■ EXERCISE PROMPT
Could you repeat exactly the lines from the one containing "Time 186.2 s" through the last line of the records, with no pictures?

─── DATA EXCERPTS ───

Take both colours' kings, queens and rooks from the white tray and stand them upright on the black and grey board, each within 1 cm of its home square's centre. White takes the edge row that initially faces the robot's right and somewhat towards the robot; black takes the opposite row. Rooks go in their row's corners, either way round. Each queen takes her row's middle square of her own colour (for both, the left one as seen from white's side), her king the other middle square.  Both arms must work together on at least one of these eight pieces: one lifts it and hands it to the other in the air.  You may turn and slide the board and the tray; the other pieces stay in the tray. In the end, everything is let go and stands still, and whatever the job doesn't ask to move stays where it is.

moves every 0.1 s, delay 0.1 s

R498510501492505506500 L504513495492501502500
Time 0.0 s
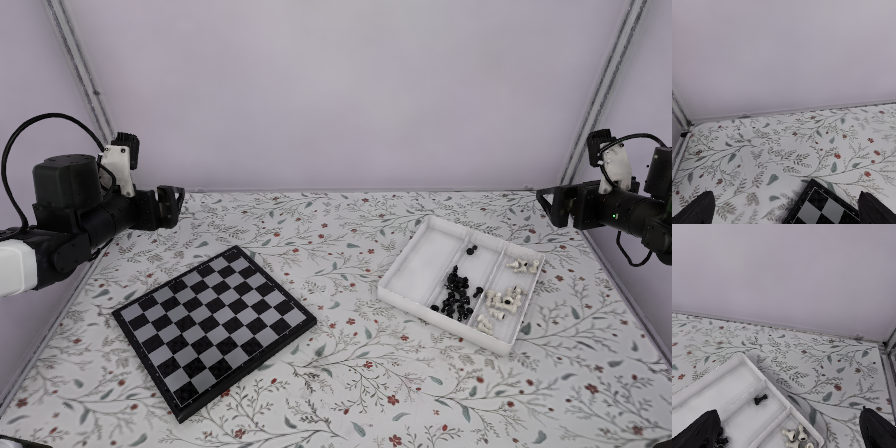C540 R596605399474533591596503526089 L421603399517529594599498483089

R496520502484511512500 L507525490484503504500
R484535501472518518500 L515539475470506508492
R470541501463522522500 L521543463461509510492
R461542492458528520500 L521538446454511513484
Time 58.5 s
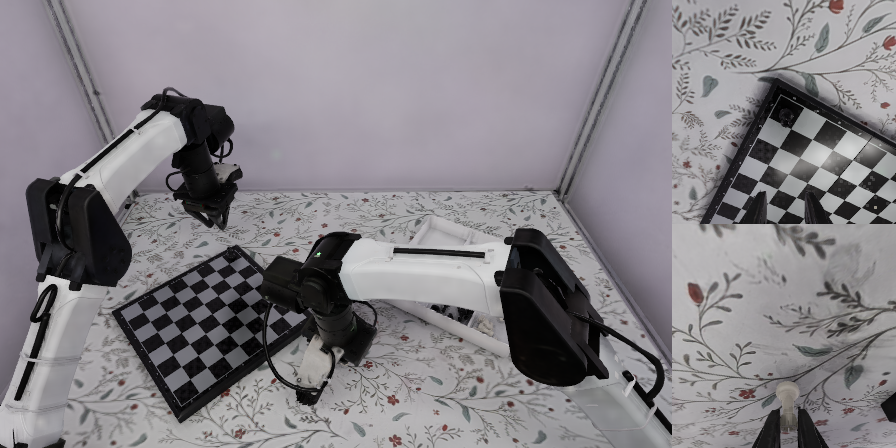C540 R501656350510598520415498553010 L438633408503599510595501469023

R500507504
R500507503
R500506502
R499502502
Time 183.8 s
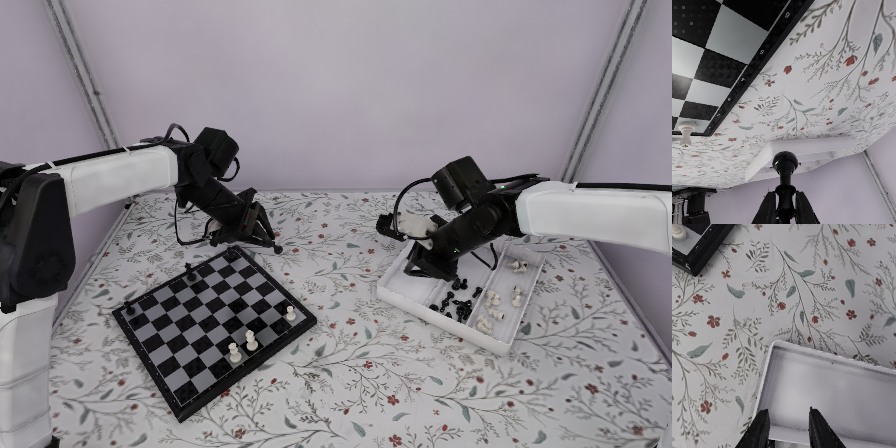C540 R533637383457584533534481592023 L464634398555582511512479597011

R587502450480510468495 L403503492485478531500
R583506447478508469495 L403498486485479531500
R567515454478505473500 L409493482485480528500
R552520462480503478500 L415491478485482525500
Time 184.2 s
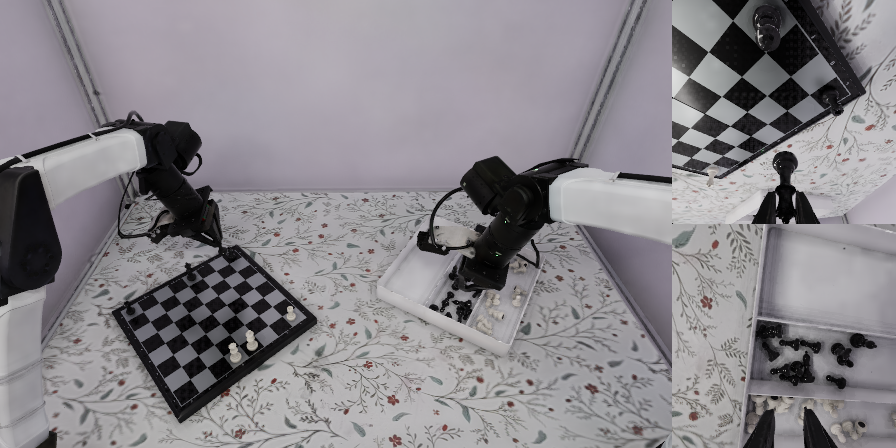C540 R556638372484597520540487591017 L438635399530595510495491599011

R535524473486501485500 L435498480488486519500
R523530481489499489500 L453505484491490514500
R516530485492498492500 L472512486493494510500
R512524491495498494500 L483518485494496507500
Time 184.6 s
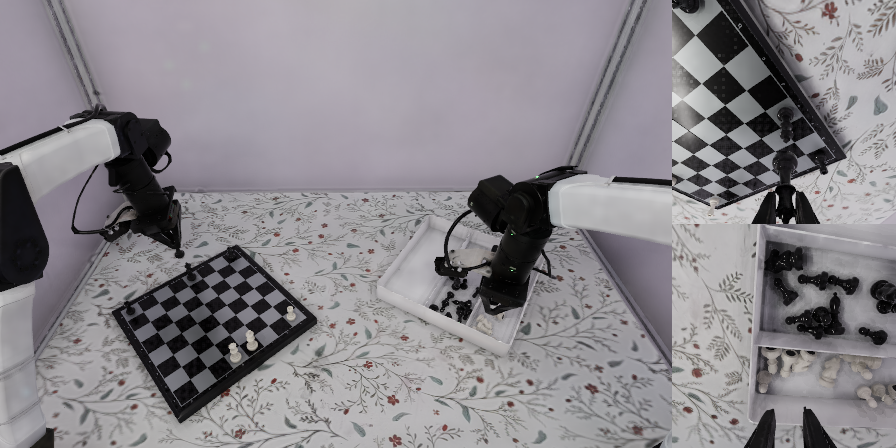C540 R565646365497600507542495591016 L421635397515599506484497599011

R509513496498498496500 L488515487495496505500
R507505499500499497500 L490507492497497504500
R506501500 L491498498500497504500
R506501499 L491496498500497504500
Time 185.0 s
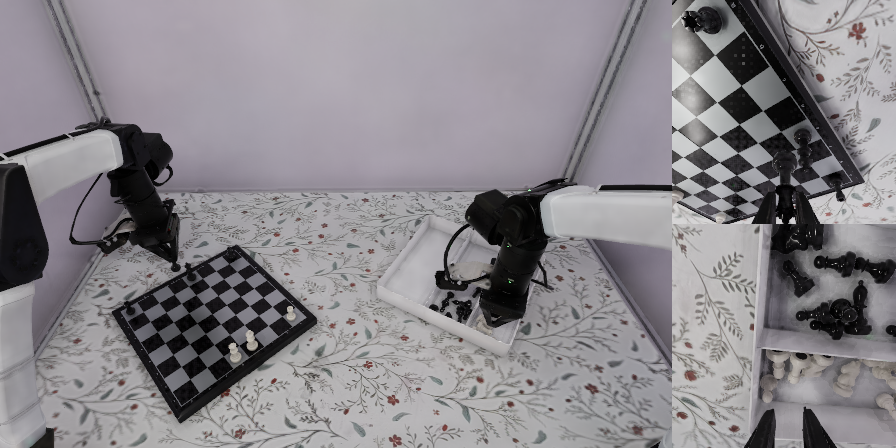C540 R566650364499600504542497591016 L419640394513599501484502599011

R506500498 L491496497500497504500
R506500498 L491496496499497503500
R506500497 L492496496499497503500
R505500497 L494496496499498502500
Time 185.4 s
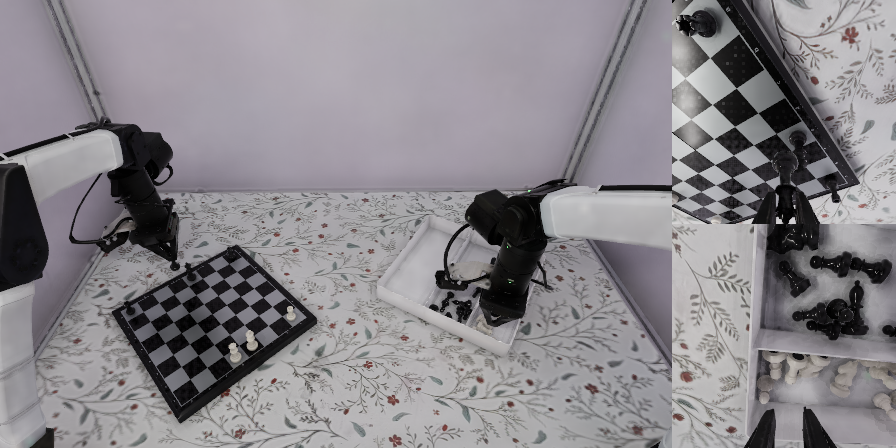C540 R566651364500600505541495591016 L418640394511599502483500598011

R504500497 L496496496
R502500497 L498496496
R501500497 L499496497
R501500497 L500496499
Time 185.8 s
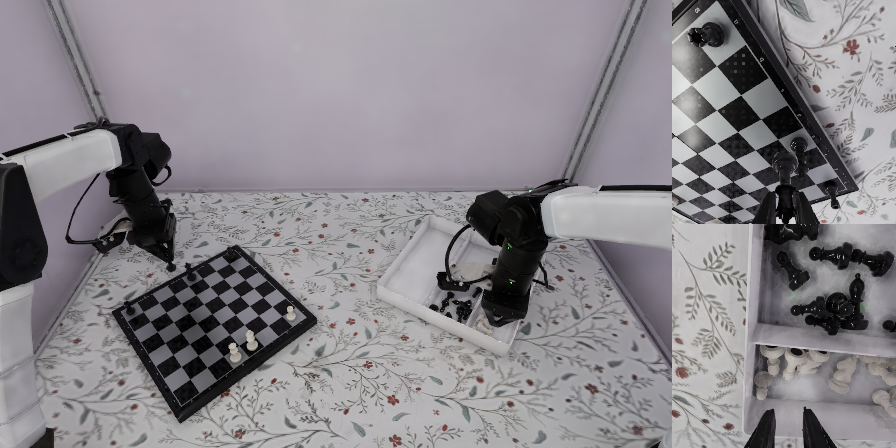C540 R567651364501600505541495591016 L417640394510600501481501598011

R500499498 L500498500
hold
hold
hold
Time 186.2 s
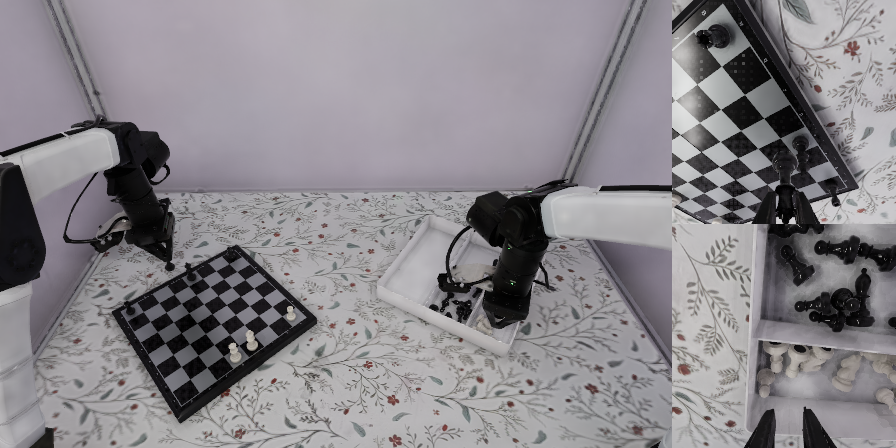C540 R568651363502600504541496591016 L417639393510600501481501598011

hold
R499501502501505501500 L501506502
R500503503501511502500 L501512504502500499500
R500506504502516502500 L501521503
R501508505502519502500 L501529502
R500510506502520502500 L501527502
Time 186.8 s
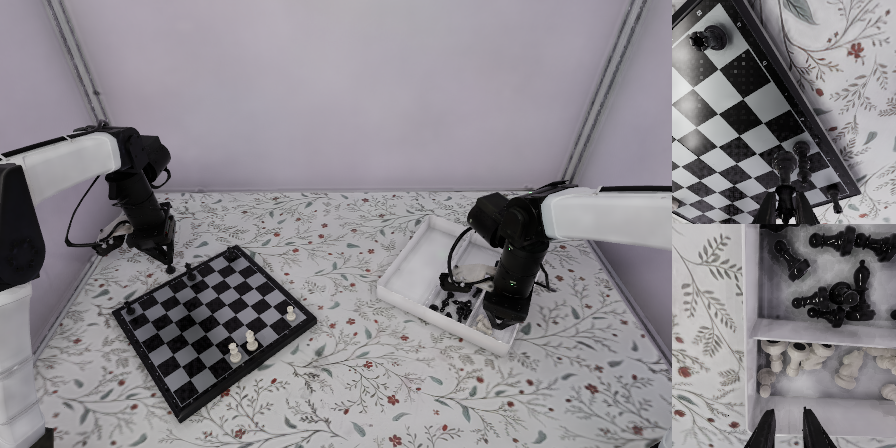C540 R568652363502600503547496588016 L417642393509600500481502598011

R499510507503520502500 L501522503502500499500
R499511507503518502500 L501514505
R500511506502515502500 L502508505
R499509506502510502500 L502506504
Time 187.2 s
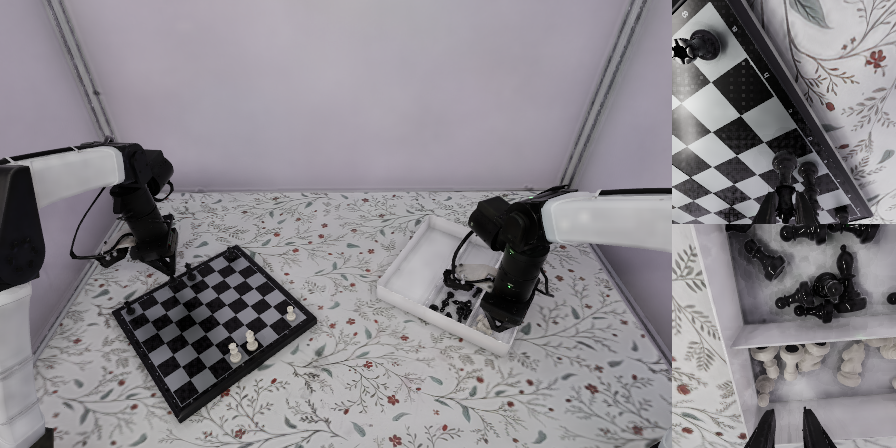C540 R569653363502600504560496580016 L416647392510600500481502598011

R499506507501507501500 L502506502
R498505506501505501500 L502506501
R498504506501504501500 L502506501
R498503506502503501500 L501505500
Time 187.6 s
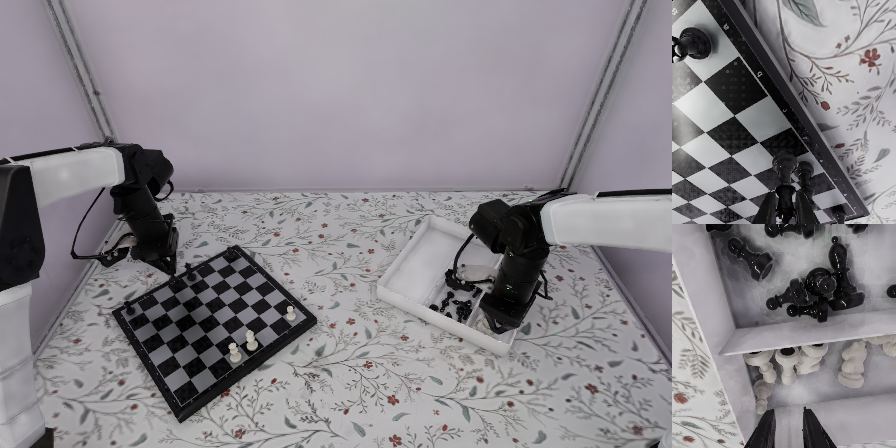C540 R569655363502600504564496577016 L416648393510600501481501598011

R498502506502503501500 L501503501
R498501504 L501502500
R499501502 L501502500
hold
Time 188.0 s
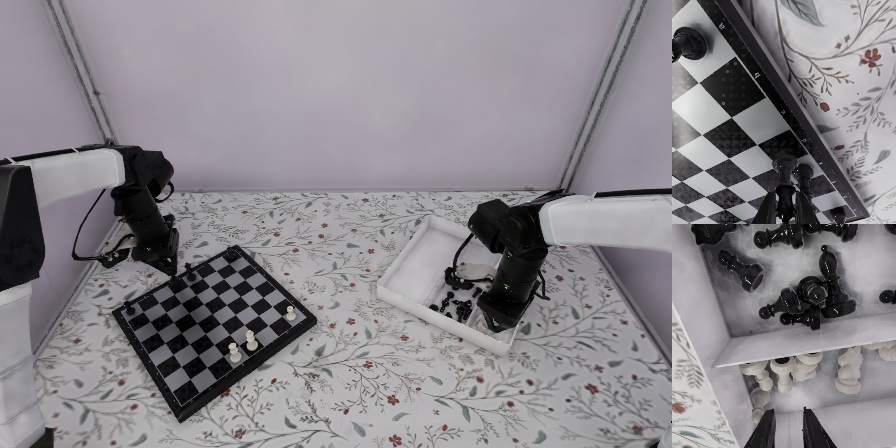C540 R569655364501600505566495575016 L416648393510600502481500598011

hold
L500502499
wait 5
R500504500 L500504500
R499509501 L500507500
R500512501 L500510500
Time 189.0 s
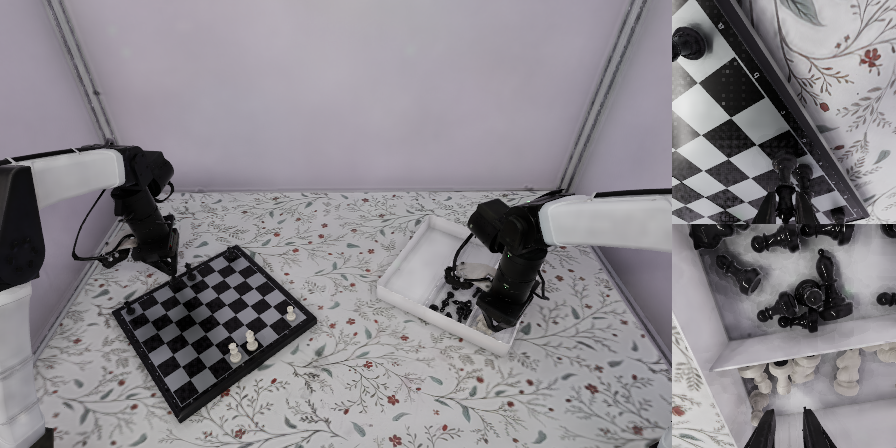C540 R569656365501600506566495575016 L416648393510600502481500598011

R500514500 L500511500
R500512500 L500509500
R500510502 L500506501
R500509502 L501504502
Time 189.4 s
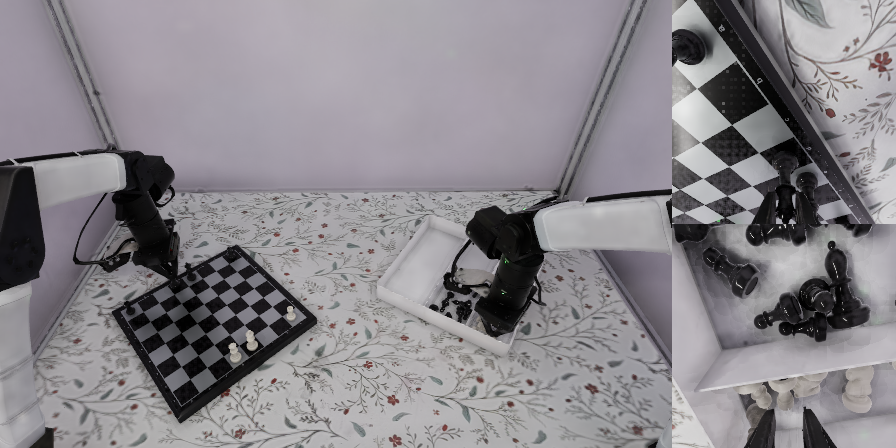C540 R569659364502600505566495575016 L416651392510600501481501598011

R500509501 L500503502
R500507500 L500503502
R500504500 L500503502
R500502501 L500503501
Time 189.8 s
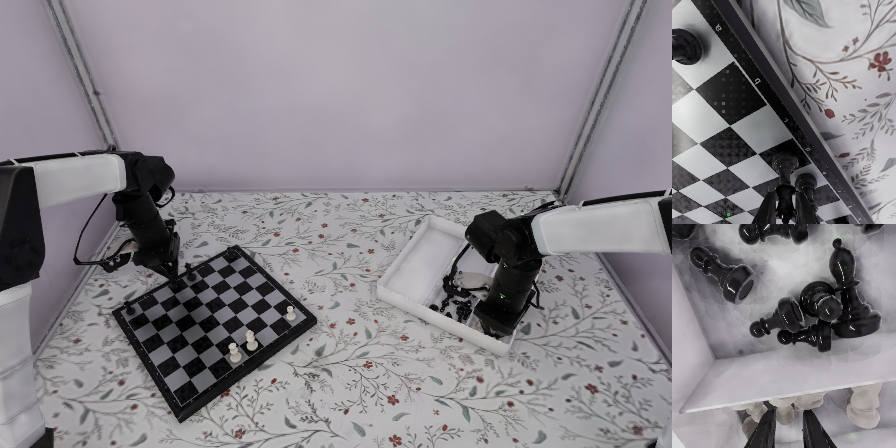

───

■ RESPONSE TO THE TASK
Time 186.2 s
C540 R568651363502600504541496591016 L417639393510600501481501598011

hold
R499501502501505501500 L501506502
R500503503501511502500 L501512504502500499500
R500506504502516502500 L501521503
R501508505502519502500 L501529502
R500510506502520502500 L501527502
Time 186.8 s
C540 R568652363502600503547496588016 L417642393509600500481502598011

R499510507503520502500 L501522503502500499500
R499511507503518502500 L501514505
R500511506502515502500 L502508505
R499509506502510502500 L502506504
Time 187.2 s
C540 R569653363502600504560496580016 L416647392510600500481502598011

R499506507501507501500 L502506502
R498505506501505501500 L502506501
R498504506501504501500 L502506501
R498503506502503501500 L501505500
Time 187.6 s
C540 R569655363502600504564496577016 L416648393510600501481501598011

R498502506502503501500 L501503501
R498501504 L501502500
R499501502 L501502500
hold
Time 188.0 s
C540 R569655364501600505566495575016 L416648393510600502481500598011

hold
L500502499
wait 5
R500504500 L500504500
R499509501 L500507500
R500512501 L500510500
Time 189.0 s
C540 R569656365501600506566495575016 L416648393510600502481500598011

R500514500 L500511500
R500512500 L500509500
R500510502 L500506501
R500509502 L501504502
Time 189.4 s
C540 R569659364502600505566495575016 L416651392510600501481501598011

R500509501 L500503502
R500507500 L500503502
R500504500 L500503502
R500502501 L500503501
Time 189.8 s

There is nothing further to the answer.